Canadian Prime Minister Justin Trudeau has pledged to spend $650 million (£395 million) on sexual and reproductive health programmes over the next three years.
He said the support would focus on sexual education, improving reproductive health services and investing in family planning and contraceptives.
The extra funding represents a doubling of Canada’s current budget for reproductive health programmes.
Mr Trudeau’s renewed support for abortion services represents a significant break with the policy of previous governments.
His predecessor Stephen Harper explicitly refused to include funding for abortion services in his flagship maternal and child health program.
Sandeep Prasad, Executive Director of Action Canada for Sexual Health and Rights, welcomed the government’s decision, but said there was still far more work to do in this policy area.
“Ending the previous government's refusal to fund abortion services abroad was a strong first step, but to truly move forward on this in a sustained and systematic way, we need a Canadian global policy on sexual and reproductive rights,” he said.
However, the announcement has drawn criticism from Canada’s Conservative Party. Interim party leader Rona Ambrose took issue with funding “divisive” access to abortion.
"We’ve always taken the position that this is not just divisive, but illegal, in a lot of the countries that we give aid to," Ms Ambrose said. "Our position was always, let’s stick to things that we know will bring people together and everyone can support, which was the maternal and child health initiative."
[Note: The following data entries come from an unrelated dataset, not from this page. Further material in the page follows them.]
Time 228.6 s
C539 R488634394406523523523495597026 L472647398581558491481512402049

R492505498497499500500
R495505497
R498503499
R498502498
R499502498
The funding comes at a time when global reproductive health programs face losing hundreds of millions of dollars after President Trump reinstated the “global gag rule” in January.
Also known as the Mexico City Policy, it stipulates that US federal funds cannot be given to foreign Non Government Organisations that perform abortions, provide women with information about other abortion services, or lobby for abortion to be made legal or more available in their country.
International abortion provider Marie Stopes said in a statement that the reinstatement of the gag rule during the President’s first term could lead to 2.7 million unplanned pregnancies and 21,700 maternal deaths.
It is unclear how far the Canadian funding will go to cover the deficit.